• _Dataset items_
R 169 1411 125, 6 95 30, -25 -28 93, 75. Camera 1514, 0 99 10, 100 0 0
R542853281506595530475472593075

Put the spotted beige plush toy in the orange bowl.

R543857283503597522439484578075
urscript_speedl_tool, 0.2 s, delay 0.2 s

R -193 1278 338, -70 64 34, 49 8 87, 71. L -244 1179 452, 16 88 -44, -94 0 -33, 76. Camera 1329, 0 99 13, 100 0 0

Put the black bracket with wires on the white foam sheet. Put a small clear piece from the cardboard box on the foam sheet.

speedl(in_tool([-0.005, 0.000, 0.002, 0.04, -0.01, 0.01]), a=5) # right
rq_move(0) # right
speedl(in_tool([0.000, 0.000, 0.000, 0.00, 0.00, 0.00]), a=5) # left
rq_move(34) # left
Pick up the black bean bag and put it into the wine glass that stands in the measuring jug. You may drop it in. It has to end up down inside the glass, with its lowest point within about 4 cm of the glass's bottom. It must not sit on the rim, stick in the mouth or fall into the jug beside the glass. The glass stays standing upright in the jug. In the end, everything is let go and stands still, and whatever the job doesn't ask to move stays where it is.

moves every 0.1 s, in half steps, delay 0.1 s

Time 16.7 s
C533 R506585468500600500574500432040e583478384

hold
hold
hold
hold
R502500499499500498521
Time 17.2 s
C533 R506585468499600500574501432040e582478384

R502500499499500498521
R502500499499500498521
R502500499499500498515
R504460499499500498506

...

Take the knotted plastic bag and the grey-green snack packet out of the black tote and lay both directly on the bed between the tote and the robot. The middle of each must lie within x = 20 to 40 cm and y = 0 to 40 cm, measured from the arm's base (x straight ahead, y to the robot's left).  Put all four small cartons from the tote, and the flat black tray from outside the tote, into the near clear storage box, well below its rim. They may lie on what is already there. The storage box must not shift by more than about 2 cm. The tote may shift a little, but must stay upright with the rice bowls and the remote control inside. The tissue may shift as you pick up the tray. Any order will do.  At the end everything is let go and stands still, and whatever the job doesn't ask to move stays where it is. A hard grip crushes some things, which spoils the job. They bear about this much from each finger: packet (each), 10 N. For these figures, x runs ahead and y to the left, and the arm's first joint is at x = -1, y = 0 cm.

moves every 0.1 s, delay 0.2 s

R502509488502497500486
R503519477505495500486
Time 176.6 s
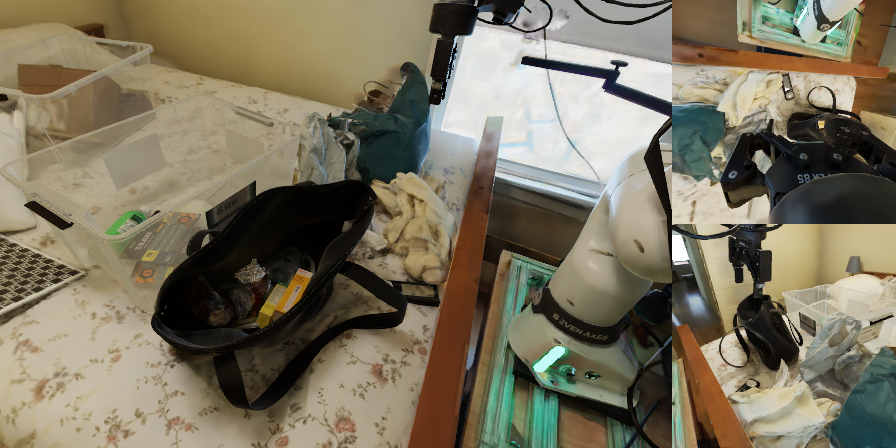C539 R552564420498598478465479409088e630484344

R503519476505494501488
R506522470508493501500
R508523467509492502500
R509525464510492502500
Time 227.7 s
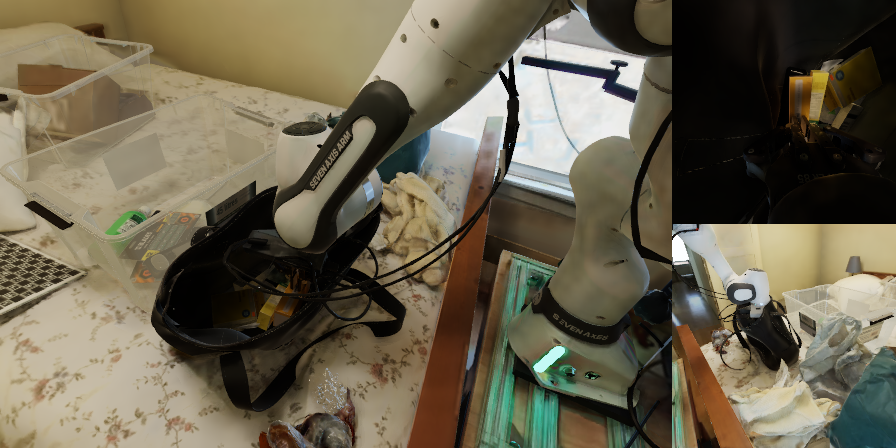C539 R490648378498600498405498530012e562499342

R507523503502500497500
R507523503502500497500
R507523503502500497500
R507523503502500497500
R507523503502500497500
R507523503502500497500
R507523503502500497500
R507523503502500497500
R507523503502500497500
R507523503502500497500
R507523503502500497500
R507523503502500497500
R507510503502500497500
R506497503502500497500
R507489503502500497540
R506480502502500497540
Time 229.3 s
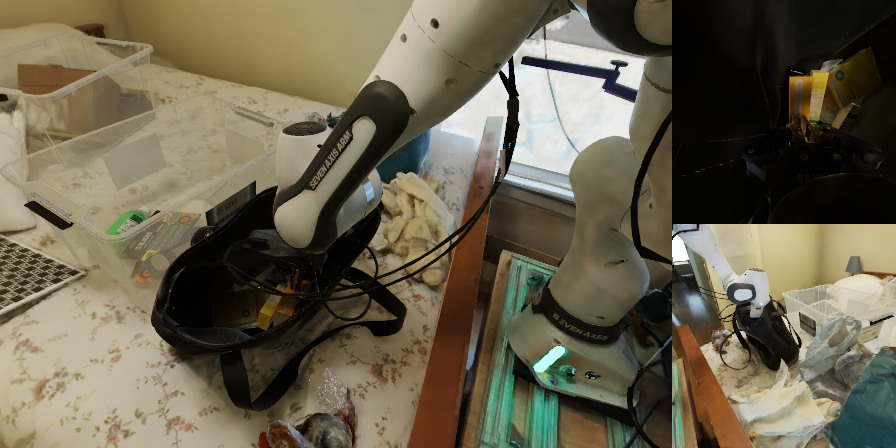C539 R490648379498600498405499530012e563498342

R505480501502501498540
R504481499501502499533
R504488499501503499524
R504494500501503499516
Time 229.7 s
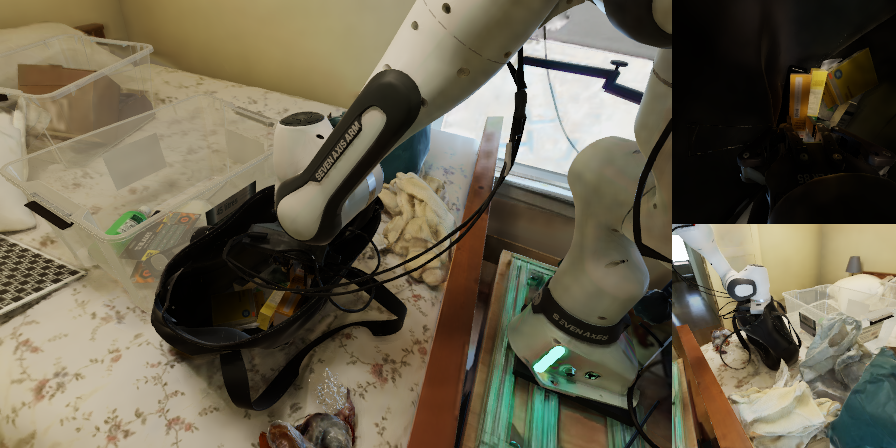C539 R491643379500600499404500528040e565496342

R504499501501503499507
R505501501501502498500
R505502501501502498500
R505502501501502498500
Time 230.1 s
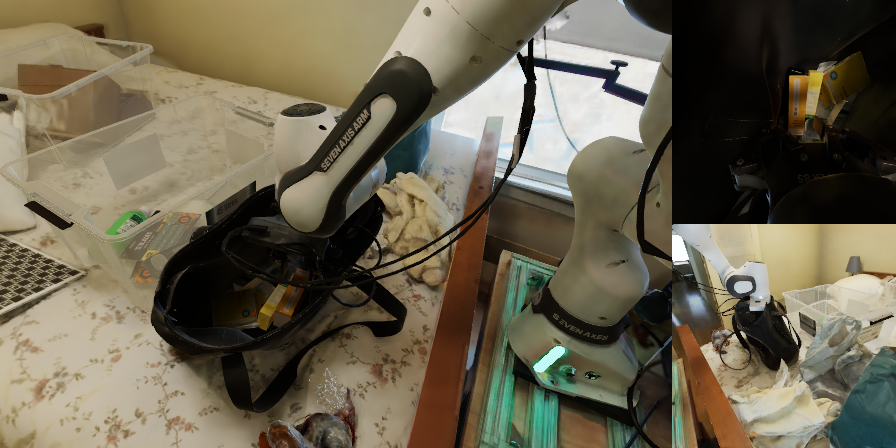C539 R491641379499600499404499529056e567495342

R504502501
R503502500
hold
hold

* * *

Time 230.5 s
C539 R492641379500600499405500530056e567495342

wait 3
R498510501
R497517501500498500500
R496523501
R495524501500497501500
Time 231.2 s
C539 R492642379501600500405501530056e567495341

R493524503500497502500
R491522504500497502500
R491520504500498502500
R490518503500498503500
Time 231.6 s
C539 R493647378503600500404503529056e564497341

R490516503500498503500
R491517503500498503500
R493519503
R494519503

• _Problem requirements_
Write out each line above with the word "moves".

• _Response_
moves every 0.1 s, in half steps, delay 0.1 s
moves every 0.1 s, delay 0.2 s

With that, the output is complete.